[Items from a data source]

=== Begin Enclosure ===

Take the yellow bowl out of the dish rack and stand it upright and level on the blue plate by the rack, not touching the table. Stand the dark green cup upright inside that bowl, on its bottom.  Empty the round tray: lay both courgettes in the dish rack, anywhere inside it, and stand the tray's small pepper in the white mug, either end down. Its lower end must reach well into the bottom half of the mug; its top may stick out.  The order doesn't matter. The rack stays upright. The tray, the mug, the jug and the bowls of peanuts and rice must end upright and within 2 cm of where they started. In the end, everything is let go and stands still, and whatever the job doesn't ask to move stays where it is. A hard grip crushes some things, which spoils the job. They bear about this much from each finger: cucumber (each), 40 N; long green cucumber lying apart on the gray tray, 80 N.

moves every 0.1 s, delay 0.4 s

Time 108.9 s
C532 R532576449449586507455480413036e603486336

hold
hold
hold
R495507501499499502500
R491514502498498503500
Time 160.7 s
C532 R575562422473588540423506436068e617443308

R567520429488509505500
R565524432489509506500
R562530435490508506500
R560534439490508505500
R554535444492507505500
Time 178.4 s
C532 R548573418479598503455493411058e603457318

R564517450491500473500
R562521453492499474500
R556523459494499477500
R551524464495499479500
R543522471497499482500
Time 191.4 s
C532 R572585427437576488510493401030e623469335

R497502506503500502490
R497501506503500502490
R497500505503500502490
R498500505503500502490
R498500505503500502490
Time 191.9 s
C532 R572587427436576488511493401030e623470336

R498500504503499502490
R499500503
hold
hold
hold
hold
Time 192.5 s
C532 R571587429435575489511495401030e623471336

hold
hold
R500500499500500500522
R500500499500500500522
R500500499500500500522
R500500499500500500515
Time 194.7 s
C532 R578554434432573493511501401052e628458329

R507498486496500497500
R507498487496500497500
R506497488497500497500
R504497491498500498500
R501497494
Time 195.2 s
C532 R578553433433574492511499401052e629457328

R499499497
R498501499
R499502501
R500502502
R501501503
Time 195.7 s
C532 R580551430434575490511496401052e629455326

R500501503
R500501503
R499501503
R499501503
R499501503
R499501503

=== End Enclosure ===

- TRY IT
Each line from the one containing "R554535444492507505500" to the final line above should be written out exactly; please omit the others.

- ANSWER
R554535444492507505500
Time 178.4 s
C532 R548573418479598503455493411058e603457318

R564517450491500473500
R562521453492499474500
R556523459494499477500
R551524464495499479500
R543522471497499482500
Time 191.4 s
C532 R572585427437576488510493401030e623469335

R497502506503500502490
R497501506503500502490
R497500505503500502490
R498500505503500502490
R498500505503500502490
Time 191.9 s
C532 R572587427436576488511493401030e623470336

R498500504503499502490
R499500503
hold
hold
hold
hold
Time 192.5 s
C532 R571587429435575489511495401030e623471336

hold
hold
R500500499500500500522
R500500499500500500522
R500500499500500500522
R500500499500500500515
Time 194.7 s
C532 R578554434432573493511501401052e628458329

R507498486496500497500
R507498487496500497500
R506497488497500497500
R504497491498500498500
R501497494
Time 195.2 s
C532 R578553433433574492511499401052e629457328

R499499497
R498501499
R499502501
R500502502
R501501503
Time 195.7 s
C532 R580551430434575490511496401052e629455326

R500501503
R500501503
R499501503
R499501503
R499501503
R499501503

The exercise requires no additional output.